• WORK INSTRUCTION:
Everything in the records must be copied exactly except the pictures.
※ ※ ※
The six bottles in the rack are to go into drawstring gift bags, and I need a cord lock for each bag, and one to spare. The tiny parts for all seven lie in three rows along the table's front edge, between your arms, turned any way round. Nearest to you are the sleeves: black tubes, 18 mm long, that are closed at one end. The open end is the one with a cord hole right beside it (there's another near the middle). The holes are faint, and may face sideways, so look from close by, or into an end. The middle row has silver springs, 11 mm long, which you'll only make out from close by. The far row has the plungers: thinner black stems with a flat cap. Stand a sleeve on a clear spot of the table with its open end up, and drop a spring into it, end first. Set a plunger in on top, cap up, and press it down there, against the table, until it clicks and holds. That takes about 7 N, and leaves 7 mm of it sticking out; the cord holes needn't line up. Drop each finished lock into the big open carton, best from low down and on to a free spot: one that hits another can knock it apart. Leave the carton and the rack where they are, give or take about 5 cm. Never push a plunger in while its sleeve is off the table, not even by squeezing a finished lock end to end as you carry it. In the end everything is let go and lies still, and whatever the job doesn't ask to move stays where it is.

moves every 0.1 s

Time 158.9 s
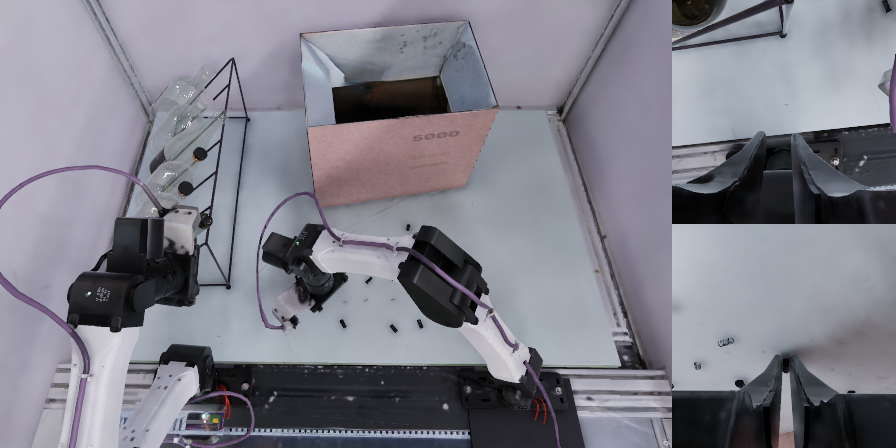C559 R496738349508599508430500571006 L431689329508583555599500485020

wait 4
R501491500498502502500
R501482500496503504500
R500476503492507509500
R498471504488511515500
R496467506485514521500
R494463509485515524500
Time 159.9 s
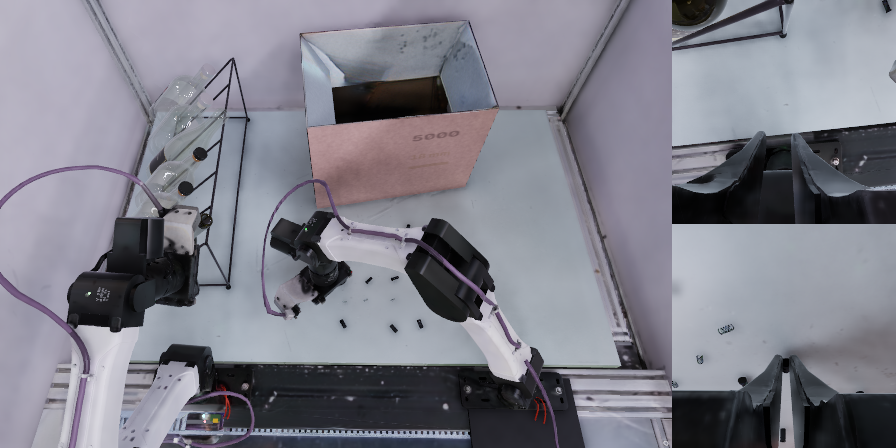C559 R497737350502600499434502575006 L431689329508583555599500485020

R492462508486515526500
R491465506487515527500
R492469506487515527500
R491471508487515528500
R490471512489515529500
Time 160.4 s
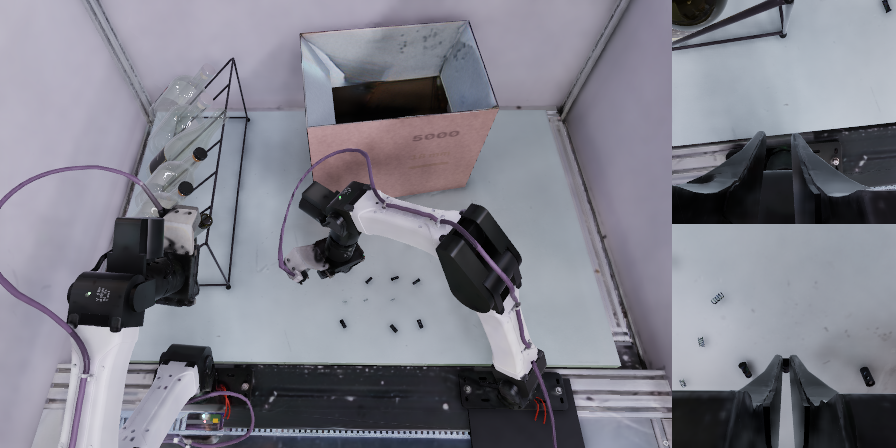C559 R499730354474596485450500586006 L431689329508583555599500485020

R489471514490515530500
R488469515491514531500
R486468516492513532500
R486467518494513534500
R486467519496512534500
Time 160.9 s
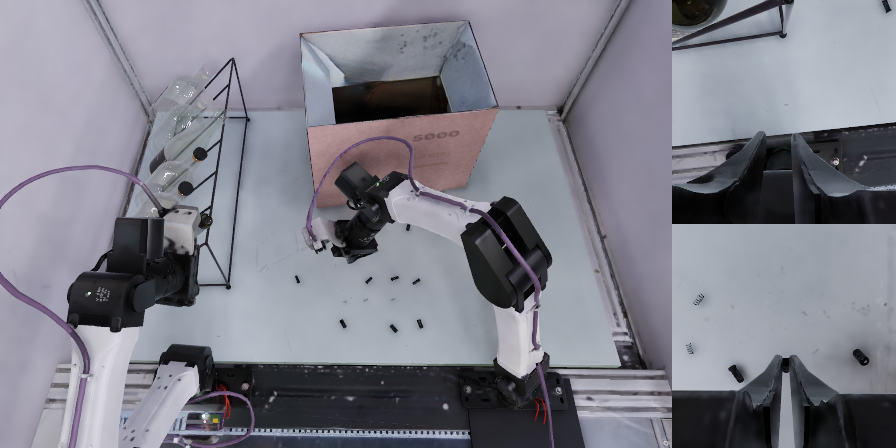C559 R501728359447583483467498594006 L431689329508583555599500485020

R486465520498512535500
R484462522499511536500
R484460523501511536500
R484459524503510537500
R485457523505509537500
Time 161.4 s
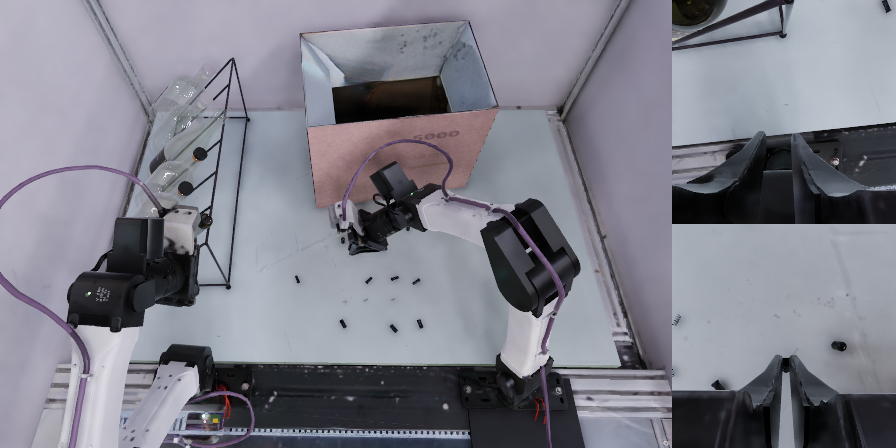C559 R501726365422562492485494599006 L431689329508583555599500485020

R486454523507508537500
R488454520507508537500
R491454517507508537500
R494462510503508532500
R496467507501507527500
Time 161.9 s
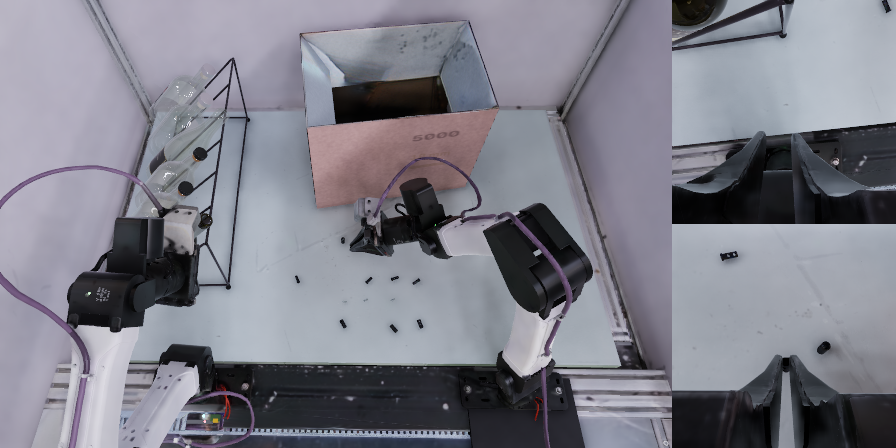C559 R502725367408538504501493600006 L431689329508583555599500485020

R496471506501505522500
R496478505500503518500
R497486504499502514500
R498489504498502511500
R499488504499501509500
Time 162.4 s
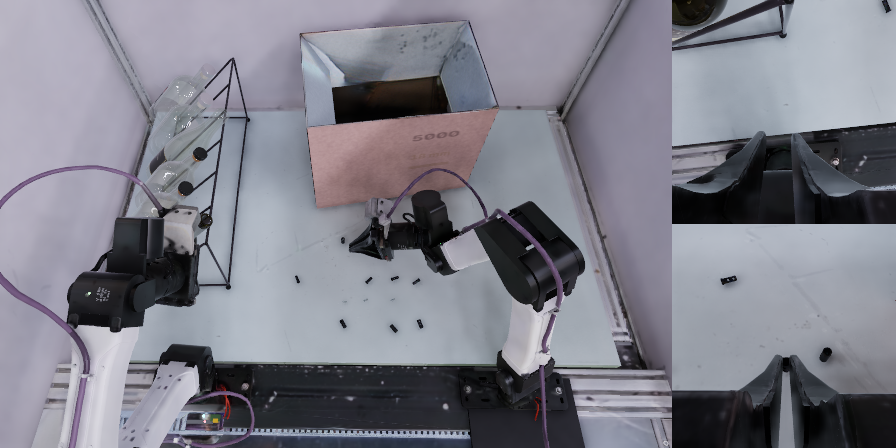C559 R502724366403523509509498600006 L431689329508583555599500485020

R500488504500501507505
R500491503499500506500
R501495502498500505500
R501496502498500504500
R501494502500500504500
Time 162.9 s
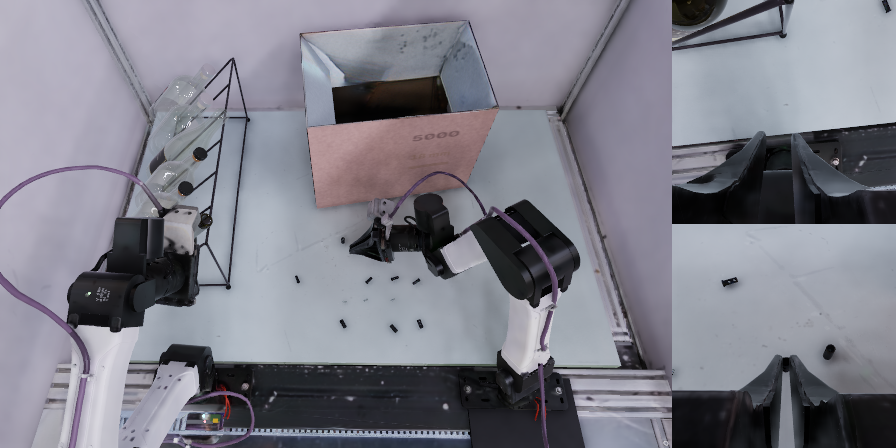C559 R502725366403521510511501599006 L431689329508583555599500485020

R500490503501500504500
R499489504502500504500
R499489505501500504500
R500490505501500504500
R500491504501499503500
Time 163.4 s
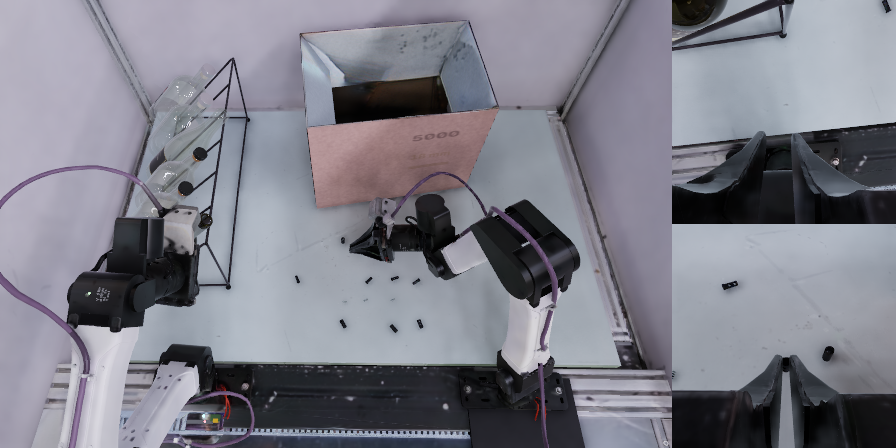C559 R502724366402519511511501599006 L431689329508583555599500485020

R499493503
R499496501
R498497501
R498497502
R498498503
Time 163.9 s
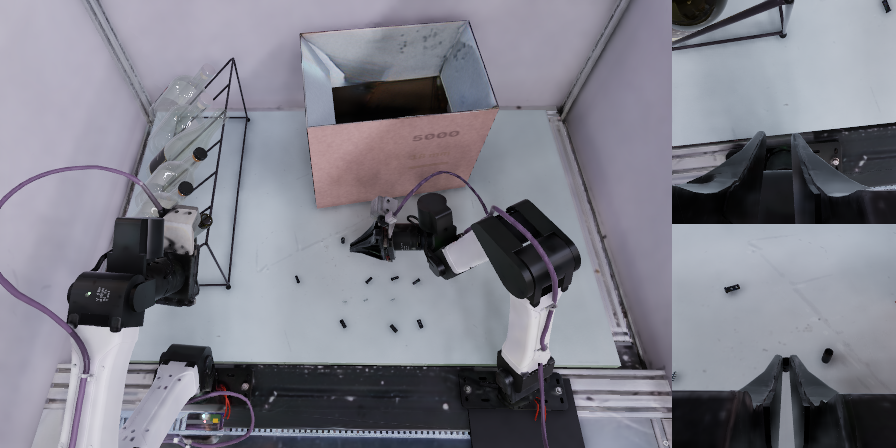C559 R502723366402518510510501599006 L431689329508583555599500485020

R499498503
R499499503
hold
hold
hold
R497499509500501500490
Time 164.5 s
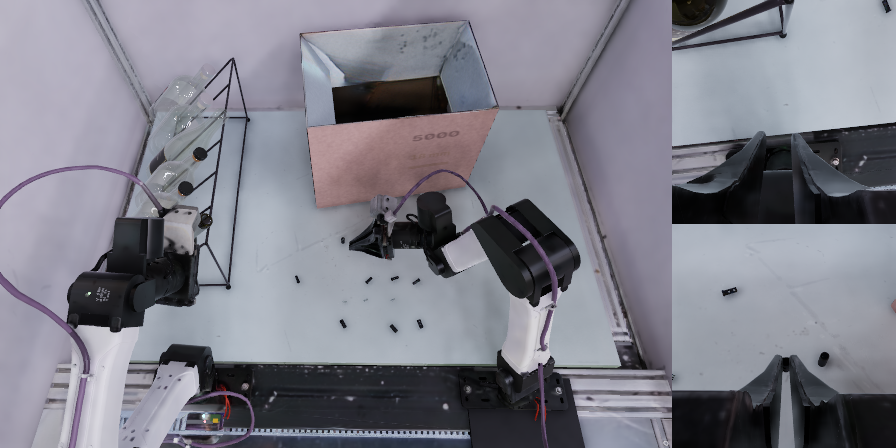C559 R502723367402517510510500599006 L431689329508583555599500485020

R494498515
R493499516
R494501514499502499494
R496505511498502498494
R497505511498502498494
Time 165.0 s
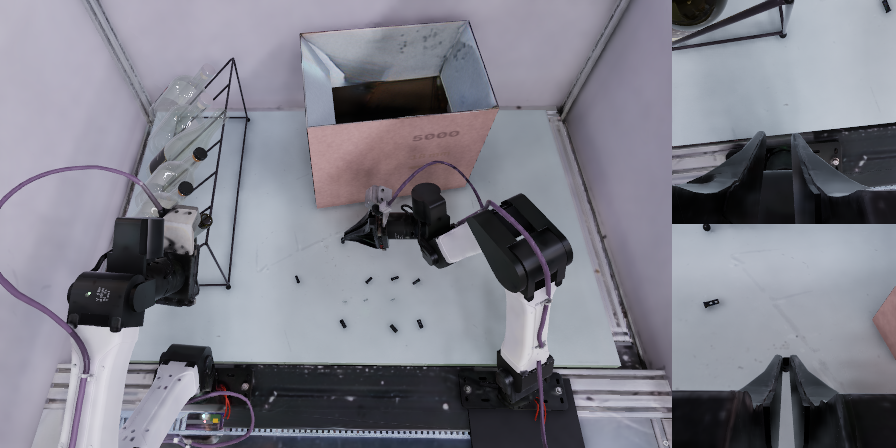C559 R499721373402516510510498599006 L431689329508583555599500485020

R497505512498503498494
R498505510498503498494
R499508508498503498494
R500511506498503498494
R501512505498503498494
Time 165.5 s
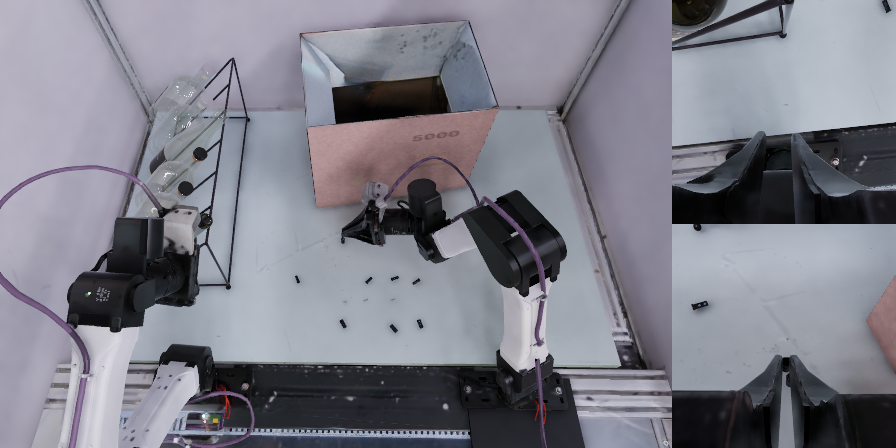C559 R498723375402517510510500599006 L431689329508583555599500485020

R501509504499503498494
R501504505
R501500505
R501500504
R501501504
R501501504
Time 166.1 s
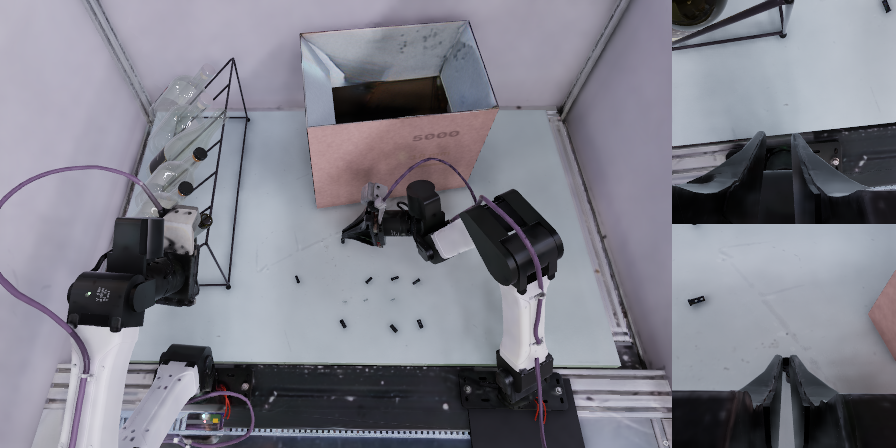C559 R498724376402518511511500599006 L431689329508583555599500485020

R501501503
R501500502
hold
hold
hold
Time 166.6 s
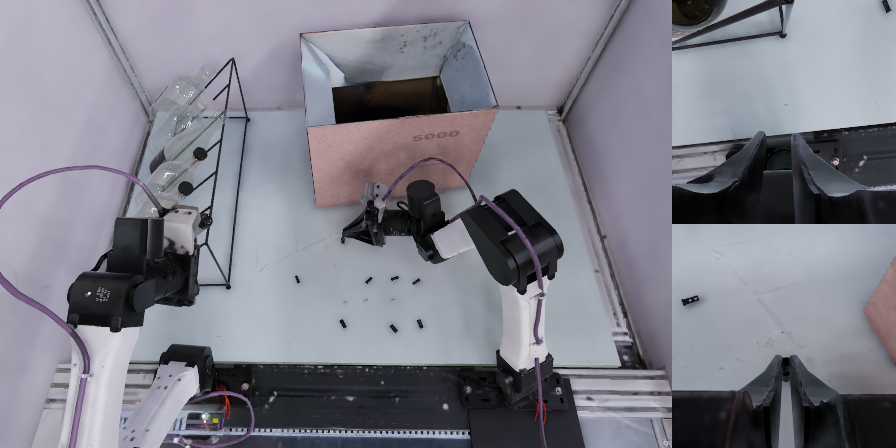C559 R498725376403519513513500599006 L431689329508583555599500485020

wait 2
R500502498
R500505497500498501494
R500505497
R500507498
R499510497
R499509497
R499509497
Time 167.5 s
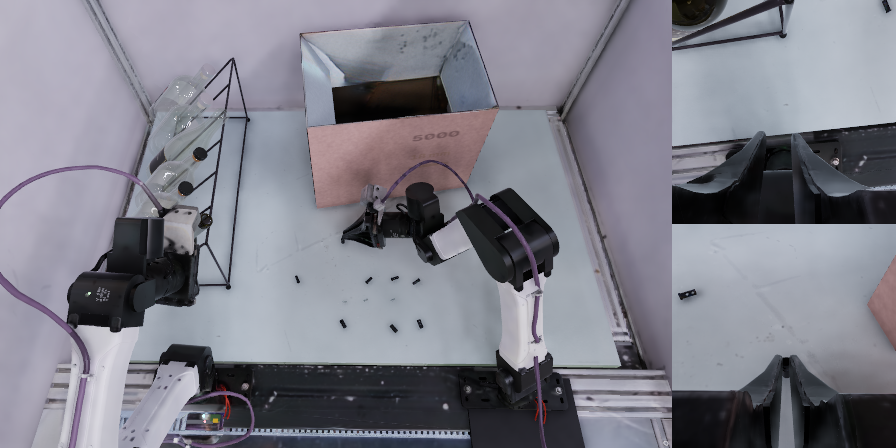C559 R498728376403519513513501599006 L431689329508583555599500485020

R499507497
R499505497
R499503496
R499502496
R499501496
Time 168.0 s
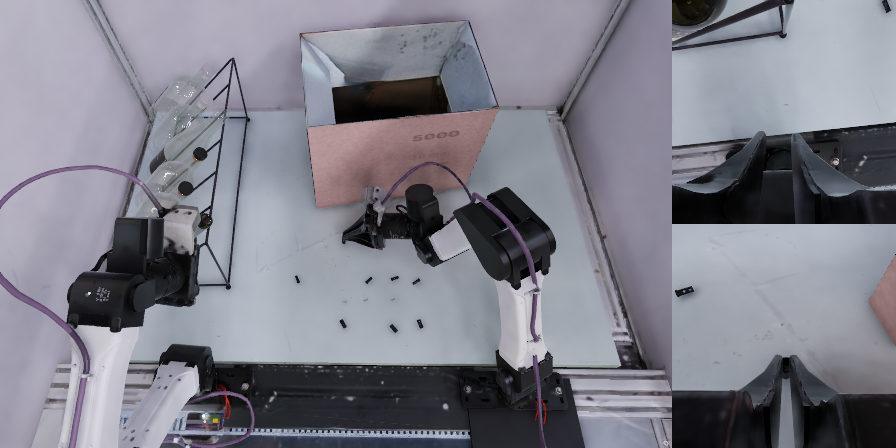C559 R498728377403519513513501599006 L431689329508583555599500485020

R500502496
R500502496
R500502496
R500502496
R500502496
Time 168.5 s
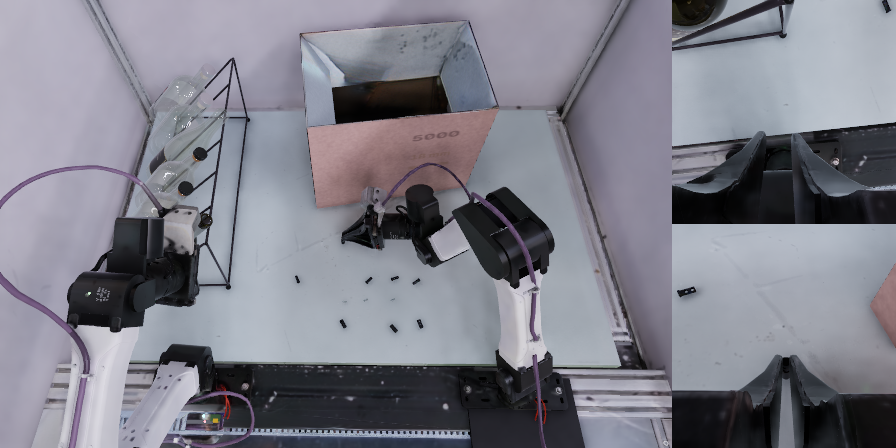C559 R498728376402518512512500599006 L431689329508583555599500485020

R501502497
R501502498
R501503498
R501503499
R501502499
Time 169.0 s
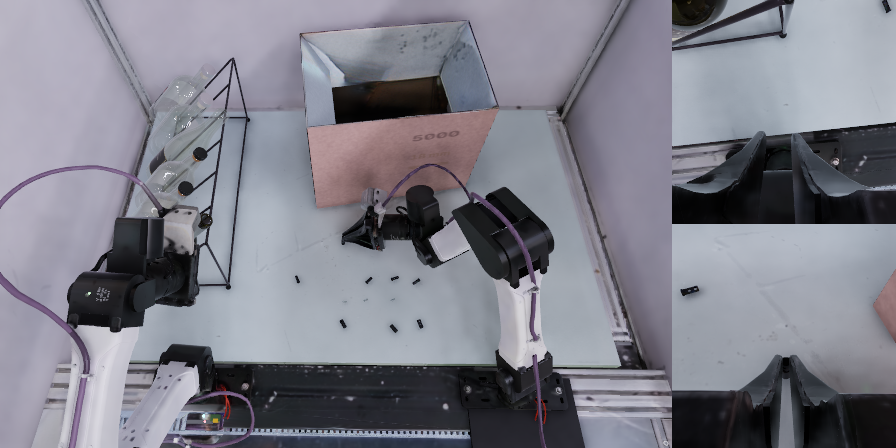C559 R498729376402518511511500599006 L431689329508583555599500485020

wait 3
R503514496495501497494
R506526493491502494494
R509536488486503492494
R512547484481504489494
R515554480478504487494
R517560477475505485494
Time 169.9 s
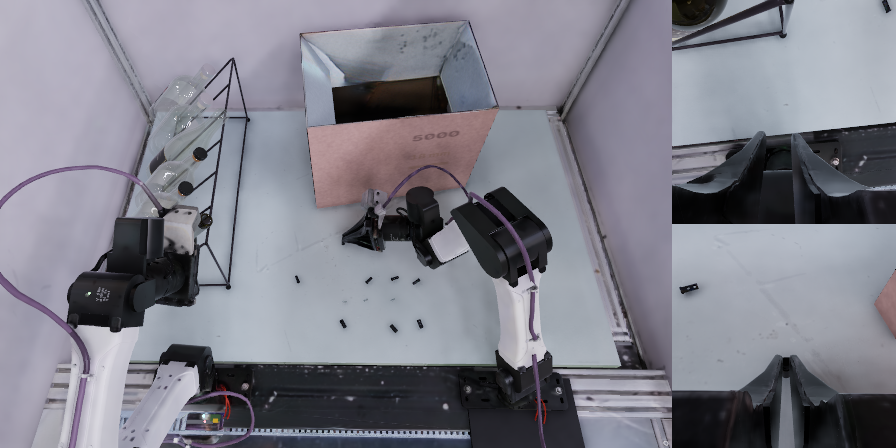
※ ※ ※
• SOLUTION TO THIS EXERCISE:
The six bottles in the rack are to go into drawstring gift bags, and I need a cord lock for each bag, and one to spare. The tiny parts for all seven lie in three rows along the table's front edge, between your arms, turned any way round. Nearest to you are the sleeves: black tubes, 18 mm long, that are closed at one end. The open end is the one with a cord hole right beside it (there's another near the middle). The holes are faint, and may face sideways, so look from close by, or into an end. The middle row has silver springs, 11 mm long, which you'll only make out from close by. The far row has the plungers: thinner black stems with a flat cap. Stand a sleeve on a clear spot of the table with its open end up, and drop a spring into it, end first. Set a plunger in on top, cap up, and press it down there, against the table, until it clicks and holds. That takes about 7 N, and leaves 7 mm of it sticking out; the cord holes needn't line up. Drop each finished lock into the big open carton, best from low down and on to a free spot: one that hits another can knock it apart. Leave the carton and the rack where they are, give or take about 5 cm. Never push a plunger in while its sleeve is off the table, not even by squeezing a finished lock end to end as you carry it. In the end everything is let go and lies still, and whatever the job doesn't ask to move stays where it is.

moves every 0.1 s

Time 158.9 s
C559 R496738349508599508430500571006 L431689329508583555599500485020

wait 4
R501491500498502502500
R501482500496503504500
R500476503492507509500
R498471504488511515500
R496467506485514521500
R494463509485515524500
Time 159.9 s
C559 R497737350502600499434502575006 L431689329508583555599500485020

R492462508486515526500
R491465506487515527500
R492469506487515527500
R491471508487515528500
R490471512489515529500
Time 160.4 s
C559 R499730354474596485450500586006 L431689329508583555599500485020

R489471514490515530500
R488469515491514531500
R486468516492513532500
R486467518494513534500
R486467519496512534500
Time 160.9 s
C559 R501728359447583483467498594006 L431689329508583555599500485020

R486465520498512535500
R484462522499511536500
R484460523501511536500
R484459524503510537500
R485457523505509537500
Time 161.4 s
C559 R501726365422562492485494599006 L431689329508583555599500485020

R486454523507508537500
R488454520507508537500
R491454517507508537500
R494462510503508532500
R496467507501507527500
Time 161.9 s
C559 R502725367408538504501493600006 L431689329508583555599500485020

R496471506501505522500
R496478505500503518500
R497486504499502514500
R498489504498502511500
R499488504499501509500
Time 162.4 s
C559 R502724366403523509509498600006 L431689329508583555599500485020

R500488504500501507505
R500491503499500506500
R501495502498500505500
R501496502498500504500
R501494502500500504500
Time 162.9 s
C559 R502725366403521510511501599006 L431689329508583555599500485020

R500490503501500504500
R499489504502500504500
R499489505501500504500
R500490505501500504500
R500491504501499503500
Time 163.4 s
C559 R502724366402519511511501599006 L431689329508583555599500485020

R499493503
R499496501
R498497501
R498497502
R498498503
Time 163.9 s
C559 R502723366402518510510501599006 L431689329508583555599500485020

R499498503
R499499503
hold
hold
hold
R497499509500501500490
Time 164.5 s
C559 R502723367402517510510500599006 L431689329508583555599500485020

R494498515
R493499516
R494501514499502499494
R496505511498502498494
R497505511498502498494
Time 165.0 s
C559 R499721373402516510510498599006 L431689329508583555599500485020

R497505512498503498494
R498505510498503498494
R499508508498503498494
R500511506498503498494
R501512505498503498494
Time 165.5 s
C559 R498723375402517510510500599006 L431689329508583555599500485020

R501509504499503498494
R501504505
R501500505
R501500504
R501501504
R501501504
Time 166.1 s
C559 R498724376402518511511500599006 L431689329508583555599500485020

R501501503
R501500502
hold
hold
hold
Time 166.6 s
C559 R498725376403519513513500599006 L431689329508583555599500485020

wait 2
R500502498
R500505497500498501494
R500505497
R500507498
R499510497
R499509497
R499509497
Time 167.5 s
C559 R498728376403519513513501599006 L431689329508583555599500485020

R499507497
R499505497
R499503496
R499502496
R499501496
Time 168.0 s
C559 R498728377403519513513501599006 L431689329508583555599500485020

R500502496
R500502496
R500502496
R500502496
R500502496
Time 168.5 s
C559 R498728376402518512512500599006 L431689329508583555599500485020

R501502497
R501502498
R501503498
R501503499
R501502499
Time 169.0 s
C559 R498729376402518511511500599006 L431689329508583555599500485020

wait 3
R503514496495501497494
R506526493491502494494
R509536488486503492494
R512547484481504489494
R515554480478504487494
R517560477475505485494
Time 169.9 s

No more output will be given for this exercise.